Special Section: College/Back to School
Parental choice in Milwaukee remains intact
Program allows 15,000 low income students to attend private schools
The Milwaukee Parental Choice Program will remain intact and
preserve the right of participating parents to choose the best
educational environment for their children under an agreement on
the state budget.
The program had come under significant scrutiny during budget
deliberations and faced proposals offered by Senate Democrats
that would have effectively ended the program.
The program allows up to 15,000 low income parents in Milwaukee
to choose private schools for the children. Currently, about
9,600 students attend 103 private schools under the program.

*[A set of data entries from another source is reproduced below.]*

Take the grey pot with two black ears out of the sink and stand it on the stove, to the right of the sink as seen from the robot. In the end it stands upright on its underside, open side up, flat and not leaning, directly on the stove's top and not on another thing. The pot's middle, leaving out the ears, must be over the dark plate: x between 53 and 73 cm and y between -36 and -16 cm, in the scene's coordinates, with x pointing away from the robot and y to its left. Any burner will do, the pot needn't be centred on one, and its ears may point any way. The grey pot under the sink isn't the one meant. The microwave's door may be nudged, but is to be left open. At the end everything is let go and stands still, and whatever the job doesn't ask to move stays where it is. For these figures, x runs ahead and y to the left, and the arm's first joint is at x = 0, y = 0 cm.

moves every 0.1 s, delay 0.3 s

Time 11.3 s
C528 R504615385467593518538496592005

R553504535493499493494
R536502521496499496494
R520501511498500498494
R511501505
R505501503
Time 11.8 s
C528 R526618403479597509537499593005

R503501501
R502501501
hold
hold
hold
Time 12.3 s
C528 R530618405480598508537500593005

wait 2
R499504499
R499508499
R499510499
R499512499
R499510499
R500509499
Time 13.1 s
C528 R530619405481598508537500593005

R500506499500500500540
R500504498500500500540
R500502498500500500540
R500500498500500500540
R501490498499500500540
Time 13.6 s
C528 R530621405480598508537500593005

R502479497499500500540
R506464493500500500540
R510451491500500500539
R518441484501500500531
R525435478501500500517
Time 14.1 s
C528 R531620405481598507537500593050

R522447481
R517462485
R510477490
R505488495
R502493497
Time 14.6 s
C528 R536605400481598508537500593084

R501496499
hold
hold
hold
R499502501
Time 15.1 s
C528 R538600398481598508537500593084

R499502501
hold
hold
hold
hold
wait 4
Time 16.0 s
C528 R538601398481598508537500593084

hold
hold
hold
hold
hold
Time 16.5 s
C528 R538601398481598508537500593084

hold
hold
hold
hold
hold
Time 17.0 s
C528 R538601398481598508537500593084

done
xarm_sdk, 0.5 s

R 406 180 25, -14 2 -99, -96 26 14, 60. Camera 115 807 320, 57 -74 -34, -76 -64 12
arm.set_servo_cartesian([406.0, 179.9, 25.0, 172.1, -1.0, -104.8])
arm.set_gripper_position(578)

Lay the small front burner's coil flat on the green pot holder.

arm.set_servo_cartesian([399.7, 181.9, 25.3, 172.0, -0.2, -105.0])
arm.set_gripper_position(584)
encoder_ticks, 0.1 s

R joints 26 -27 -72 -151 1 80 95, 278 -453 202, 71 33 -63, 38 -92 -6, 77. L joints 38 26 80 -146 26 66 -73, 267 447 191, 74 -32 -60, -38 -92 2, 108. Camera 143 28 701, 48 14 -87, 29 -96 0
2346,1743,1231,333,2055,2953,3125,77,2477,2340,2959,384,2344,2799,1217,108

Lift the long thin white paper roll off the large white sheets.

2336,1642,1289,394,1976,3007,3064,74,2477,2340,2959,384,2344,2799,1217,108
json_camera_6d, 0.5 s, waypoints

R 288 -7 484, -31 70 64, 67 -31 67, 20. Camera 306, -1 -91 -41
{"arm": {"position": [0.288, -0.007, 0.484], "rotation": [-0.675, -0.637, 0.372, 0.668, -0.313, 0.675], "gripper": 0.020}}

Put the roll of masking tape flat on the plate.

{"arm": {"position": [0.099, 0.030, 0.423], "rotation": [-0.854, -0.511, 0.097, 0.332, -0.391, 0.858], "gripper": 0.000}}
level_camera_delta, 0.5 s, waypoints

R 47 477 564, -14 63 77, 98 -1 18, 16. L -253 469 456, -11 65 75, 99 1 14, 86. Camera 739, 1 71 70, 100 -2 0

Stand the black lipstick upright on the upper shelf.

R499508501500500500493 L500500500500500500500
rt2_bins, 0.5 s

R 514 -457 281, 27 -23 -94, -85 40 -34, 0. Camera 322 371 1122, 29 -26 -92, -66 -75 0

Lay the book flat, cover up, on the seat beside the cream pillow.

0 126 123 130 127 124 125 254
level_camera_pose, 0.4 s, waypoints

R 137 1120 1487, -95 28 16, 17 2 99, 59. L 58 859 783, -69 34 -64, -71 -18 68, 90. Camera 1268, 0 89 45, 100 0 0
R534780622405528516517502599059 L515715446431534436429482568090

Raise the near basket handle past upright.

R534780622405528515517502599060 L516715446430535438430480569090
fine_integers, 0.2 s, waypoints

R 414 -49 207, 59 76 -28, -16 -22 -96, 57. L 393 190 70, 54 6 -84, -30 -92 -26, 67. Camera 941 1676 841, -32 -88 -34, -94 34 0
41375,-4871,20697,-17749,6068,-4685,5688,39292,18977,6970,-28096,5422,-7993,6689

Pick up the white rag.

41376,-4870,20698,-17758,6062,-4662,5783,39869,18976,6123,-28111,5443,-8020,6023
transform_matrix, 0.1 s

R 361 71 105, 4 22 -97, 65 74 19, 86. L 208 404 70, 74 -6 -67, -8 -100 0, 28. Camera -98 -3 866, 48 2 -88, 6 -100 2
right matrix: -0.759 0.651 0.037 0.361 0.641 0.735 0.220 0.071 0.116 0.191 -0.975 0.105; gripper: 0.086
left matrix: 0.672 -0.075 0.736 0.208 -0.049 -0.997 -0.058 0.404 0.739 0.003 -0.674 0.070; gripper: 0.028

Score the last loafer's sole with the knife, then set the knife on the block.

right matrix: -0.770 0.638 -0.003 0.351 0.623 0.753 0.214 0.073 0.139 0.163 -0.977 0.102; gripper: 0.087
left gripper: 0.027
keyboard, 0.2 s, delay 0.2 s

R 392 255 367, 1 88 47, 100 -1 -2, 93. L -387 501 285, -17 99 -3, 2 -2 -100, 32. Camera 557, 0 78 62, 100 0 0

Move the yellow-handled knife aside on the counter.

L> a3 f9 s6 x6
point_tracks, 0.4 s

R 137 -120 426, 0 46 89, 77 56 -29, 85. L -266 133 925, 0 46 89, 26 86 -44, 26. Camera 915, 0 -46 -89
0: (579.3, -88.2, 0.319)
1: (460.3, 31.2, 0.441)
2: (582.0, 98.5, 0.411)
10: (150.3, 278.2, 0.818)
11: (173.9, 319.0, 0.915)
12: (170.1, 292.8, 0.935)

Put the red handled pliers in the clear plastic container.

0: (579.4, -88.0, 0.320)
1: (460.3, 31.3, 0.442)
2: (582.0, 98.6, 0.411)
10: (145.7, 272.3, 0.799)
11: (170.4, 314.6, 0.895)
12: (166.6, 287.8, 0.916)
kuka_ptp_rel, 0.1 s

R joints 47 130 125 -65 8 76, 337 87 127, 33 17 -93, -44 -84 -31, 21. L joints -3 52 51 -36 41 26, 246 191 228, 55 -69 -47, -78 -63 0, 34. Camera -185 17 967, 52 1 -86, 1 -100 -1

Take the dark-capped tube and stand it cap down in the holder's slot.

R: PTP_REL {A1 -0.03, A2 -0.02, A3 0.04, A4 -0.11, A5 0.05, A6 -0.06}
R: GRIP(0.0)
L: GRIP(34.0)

Studies show that the program results in higher parent
satisfaction, increased parental involvement, and positive
responses from public schools in Milwaukee. The program also has
generated $55 million of planned and completed private investment
to expand classroom space in some of the most distressed
neighborhoods in the city.
Members of the legislature's conference committee announced
agreement on a budget package, July 25, 2001, in Madison. The
agreement includes resolution of a funding issue that concerned
school districts outside Milwaukee. The new method of funding
ensures that no school district gains or loses as a consequence
of school choice.
"Parents not only in Milwaukee, but in the state of Wisconsin
have been affirmed by the state legislature that their role in
the development of their child's values and education is a right
that will be supported by the state. The common good prevailed,"
stated Lee Nagel, President of the Wisconsin Council of Religious
and Independent Schools.
Preservation of the choice program was achieved in large part
through the leadership of Assembly Speaker Scott Jensen, Rep.
John Gard and their colleagues in the Republican Assembly Caucus,
and the efforts of Representative Antonio Riley, Sen. Alberta
Darling, Sen. Bob Welch, and Gov. Scott McCallum.